Is timing of meals an important factor? Should you eat directly after exercise? What happens if we eat straight before bed – will eating too late cause weight gain? Choosing the right time to eat has been a topic of discussion for quite a while, with much debate on whether eating meals at a certain time can affect the body in a positive or negative way. For example, some people say that after a workout, to reap the full rewards and to gain maximum muscle growth, you should eat within a window of 30mins/1hr of the workout session in order for the protein to help the muscles repair. Others argue that eating too late in the day is bad for the body. Read on to learn more about the science of when to eat.
Eating after exercise
For those who are working hard to improve their physical shape, Thia is a vitally important topic as timing your food can have an influence on muscle growth post workout. There is an advised window of 45 minutes post workout during which the body is able to rebuild glycogen stores, which can then help with muscle growth.
Of course, It’s not just when you eat – what you eat definitely has a big part to play as well.

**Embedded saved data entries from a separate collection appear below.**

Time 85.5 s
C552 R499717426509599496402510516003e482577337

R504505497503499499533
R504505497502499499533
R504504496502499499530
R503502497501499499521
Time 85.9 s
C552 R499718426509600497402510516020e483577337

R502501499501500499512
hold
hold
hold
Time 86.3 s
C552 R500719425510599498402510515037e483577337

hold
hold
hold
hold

Carbohydrates, for example, are necessary to replenish the muscles and help with recovery, while protein is needed for muscle repair and growth. Fats can also provide muscle growth.
So, to put it into perspective for this particular scenario: imagine a long push workout, you come out of the gym with a real pump and a lot of sweat (lol) and now you head home to eat one of the most important meals of the day. This meal will allow you to replenish all the energy you lost while working out, and also enable the muscles to grow by feeding them the right nutrients. This will allow muscles to repair and strengthen as well, therefore reducing the risk of injury.
Eating before bed
There is a lot of myth around the topic of eating in the evening. Some advocate a good supper, while others maintain that eating after six or seven pm should be avoided at all costs. Of course, lifestyle, general health and your personal goals all factor into this, but let’s take a look at a broad picture of the advantages and disadvantages of eating before bed.

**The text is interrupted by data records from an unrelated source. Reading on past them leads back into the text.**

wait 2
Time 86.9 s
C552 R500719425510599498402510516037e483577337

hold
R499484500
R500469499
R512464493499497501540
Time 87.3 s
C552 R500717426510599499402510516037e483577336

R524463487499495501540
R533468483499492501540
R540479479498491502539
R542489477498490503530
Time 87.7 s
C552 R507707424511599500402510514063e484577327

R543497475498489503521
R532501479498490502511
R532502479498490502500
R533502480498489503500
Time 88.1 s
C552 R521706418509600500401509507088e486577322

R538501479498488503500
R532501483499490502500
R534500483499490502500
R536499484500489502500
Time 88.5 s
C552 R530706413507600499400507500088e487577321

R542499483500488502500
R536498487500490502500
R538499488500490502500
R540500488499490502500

- Promotes good, satisfying sleep – depending on what you consume. Avocado toast and peanut butter are good examples of foods that will allow you to have a good sleep on a full stomach.

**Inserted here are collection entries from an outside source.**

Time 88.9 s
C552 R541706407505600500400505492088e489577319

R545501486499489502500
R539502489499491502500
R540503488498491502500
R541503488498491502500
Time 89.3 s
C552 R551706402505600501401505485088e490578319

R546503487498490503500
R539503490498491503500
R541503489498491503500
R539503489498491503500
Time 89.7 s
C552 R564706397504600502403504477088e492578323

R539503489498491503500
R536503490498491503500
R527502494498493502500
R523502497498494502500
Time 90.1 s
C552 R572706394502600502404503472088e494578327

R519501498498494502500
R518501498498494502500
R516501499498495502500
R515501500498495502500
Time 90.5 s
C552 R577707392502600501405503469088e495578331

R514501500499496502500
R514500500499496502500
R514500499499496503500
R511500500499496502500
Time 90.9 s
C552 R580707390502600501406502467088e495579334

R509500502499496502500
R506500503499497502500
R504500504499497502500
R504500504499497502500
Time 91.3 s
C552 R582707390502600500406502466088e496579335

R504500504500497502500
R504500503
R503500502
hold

- Supports weight loss – this is (again) situational depending on what you consume and for many seems counter-intuitive. However, if you sleep on an empty stomach, your body lacks the calories it needs to recharge. This results in your body holding onto carbs and fats instead of using them for fuel.
- Helps to maintain blood sugar levels.
- While eating straight before bed can provide a good sleep (if you eat the right foods), it can contribute to poor sleep if you eat the wrong foods, especially those high in sugar or caffeine.
- Slower metabolism – your body slows down its functions at night to prepare for sleeping, so eating foods that high in carbs can make it harder to digest in time and could result in weight gain.
- Heart disease – it goes without say, but if you are eating junk food late at night, then it can cause cholesterol levels to increase as well as blood pressure levels which can eventually resolve in heart diseases.
The final word
While there is far more to this debate than can be covered in one article, It is safe to conclude that in most situations, the optimum time to eat is three hours before you sleep. This will give the body enough time to properly digest the food you have consumed and will help to lessen the effect on weight gain/loss as well as avoid any impact on your sleep quality.
A lot of people are victims to not eating within the window of 30/45mins of a workout, however this isn’t a major issue. While it’s recommended that the prime window is between that time, provided you are still consuming the right nutrients and achieving the right level of macros and overall calories throughout the day, it will not affect your body goals.